VIII.Statement on policy changes

We may make changes to this Policy from time to time. We will not reduce your rights under this Policy without your express consent. We will post any changes to this Policy on this page. For material changes, we will notify you by pop-up information, email, etc., and ask for your consent again.

Material changes referred to this policy include, but are not limited to:

1.significant changes in our service model.

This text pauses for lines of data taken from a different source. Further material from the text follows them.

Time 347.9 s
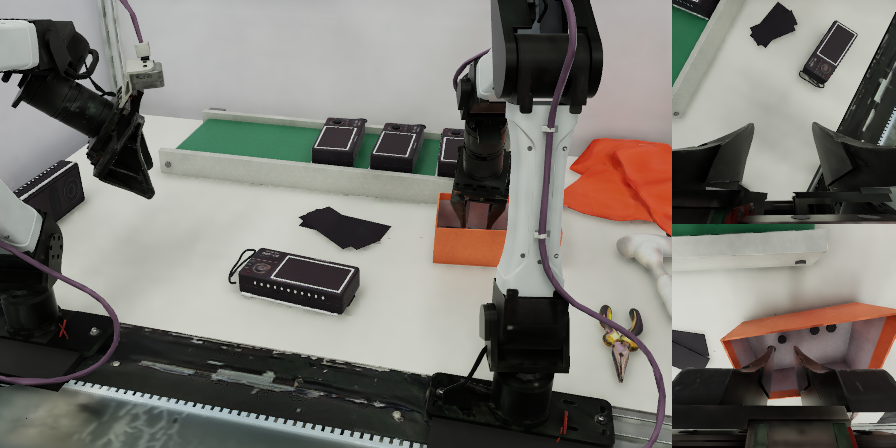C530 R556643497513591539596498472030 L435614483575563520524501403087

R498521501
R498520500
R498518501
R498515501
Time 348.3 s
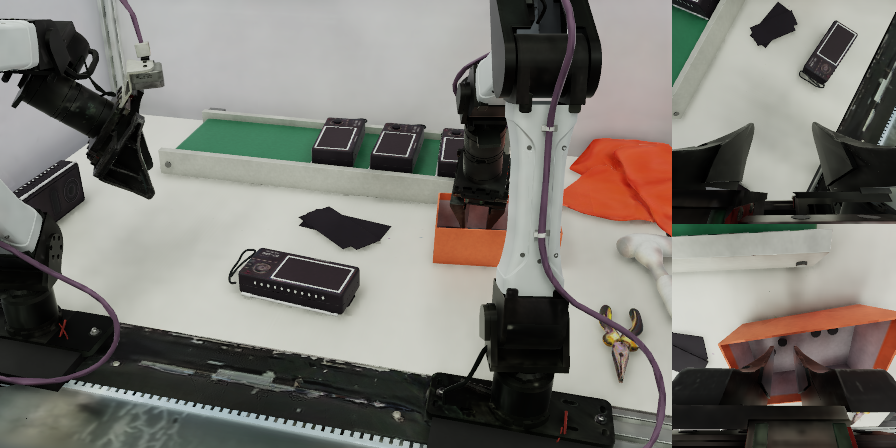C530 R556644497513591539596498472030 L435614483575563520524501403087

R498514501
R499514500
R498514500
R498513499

Such as the purpose of processing personal information, the type of personal information processed, and the way personal information is used;

2.significant changes in our ownership structure, organizational structure, etc. such as changes in ownership due to business restructuring, bankruptcy and mergers, etc.;

3.changes in the primary recipients of personal information sharing, transfer or public disclosure;

4.significant changes in your rights to participate in the processing of personal information and in the manner in which it takes place;

5.in the event of a change in the department responsible for handling the security of personal information, our contact information and complaint channels;

6.when the personal information security impact assessment report indicates a high risk.

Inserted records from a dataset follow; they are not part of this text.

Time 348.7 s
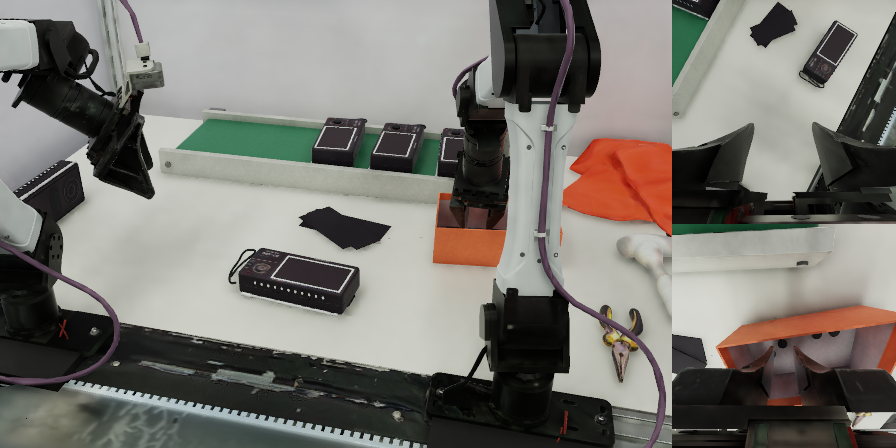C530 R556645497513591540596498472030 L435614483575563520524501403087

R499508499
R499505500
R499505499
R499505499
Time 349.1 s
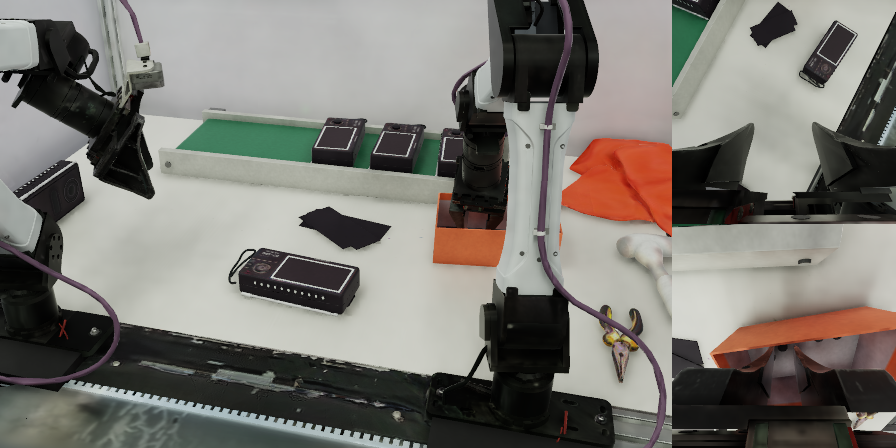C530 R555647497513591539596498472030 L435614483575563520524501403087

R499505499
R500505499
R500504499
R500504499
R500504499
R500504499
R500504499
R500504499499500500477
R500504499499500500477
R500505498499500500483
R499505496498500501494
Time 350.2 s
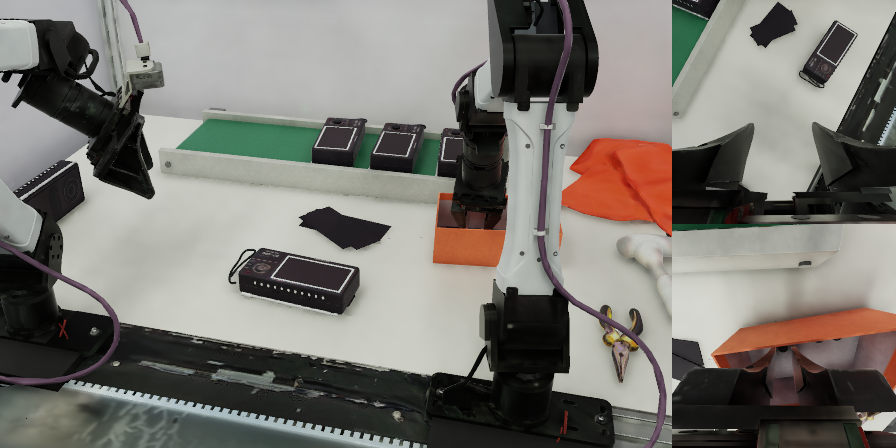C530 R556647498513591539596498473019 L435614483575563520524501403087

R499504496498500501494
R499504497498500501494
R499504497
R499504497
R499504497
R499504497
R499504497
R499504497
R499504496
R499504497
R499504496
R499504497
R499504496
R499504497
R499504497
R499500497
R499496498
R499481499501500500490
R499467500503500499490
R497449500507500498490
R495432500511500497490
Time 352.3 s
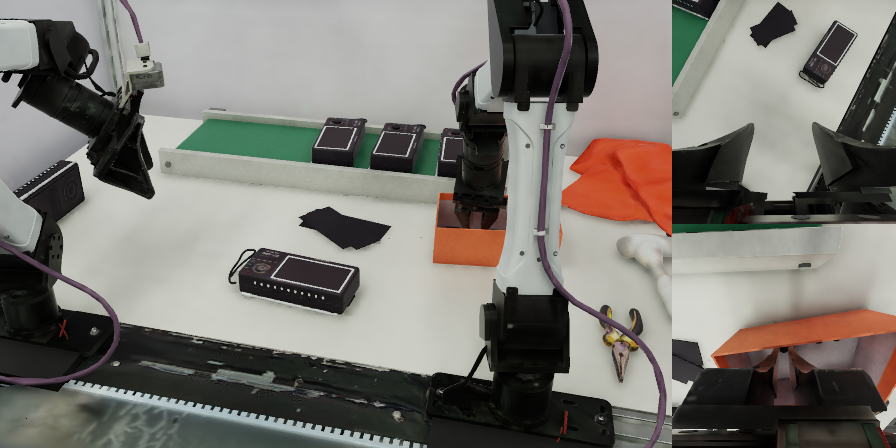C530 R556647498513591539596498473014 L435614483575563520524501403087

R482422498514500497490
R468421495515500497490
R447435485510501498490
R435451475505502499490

By continuing to use the service after we update this Policy, you agree to the contents of this Policy (including the updated version) and consent to our collection, use, retention, disclosure, and transfer of information about you in accordance with this Policy.

IX.Contact Us

1.We have established a dedicated personal information protection team and person in charge. If you have any questions, comments or suggestions regarding this policy or our services, you can contact us through the following ways:

(1) you can provide online feedback through the TORRAS App "Me - Contact Us - TORRAS Life";

(2) send an email or a letter to the person in charge of personal information protection: name of the person in charge (legal representative): Huang Guowen (コウコクブン);

County/Region: China, Hong Kong SAR, Macau SAR, Chinese Taiwan

E-mail: tlsgbfs@163.com;

Address: C-1009,Zhantao Technology BLDG,Minzhi Avenue, Minzhi ST,Longhua DIST,Shenzhen,China

Contact number: +86 13048806526

Zip code: 518112

County/Region: The United Kingdom of Great Britain and Northern Ireland, Canada, The United States, State of California, Commonwealth of Australia, Japan, Republic of Korea, Singapore, Malaysia,United Arab Emirates, State of Kuwait, State of Qatar, Kingdom of Bahrain, Arab Republic of Egypt, etc.

E-mail: support@torraslife.com;

Address: C-1403,Zhantao Technology BLDG,Minzhi Avenue, Minzhi ST,Longhua DIST,Shenzhen,China

Contact number: +86 18818575861

Zip code: 518112

(3)contact us by phone:

Tel: +86 13048806526; +86 18818575861

2.In order to ensure that we handle your problem efficiently and provide you with timely feedback, you are required to submit proof of identity, valid contact information, a written request and relevant evidence, and we will process your request within fifteen (15) business days after verifying your identity.

If you are not satisfied with our response, especially if you think our personal information processing behavior has harmed your legitimate rights and interests, you can first consult with us, and if you are not satisfied with the results of the consultation, you can apply to the Shenzhen International Arbitration Court for arbitration. The laws of Mainland China (excluding Hong Kong, Macau and Taiwan) shall apply to all issues related to this Privacy Policy, including performance, interpretation and dispute resolution. Please note that if you are a resident of EEA, UK, you have the right to file a complaint with the data protection authority in your country.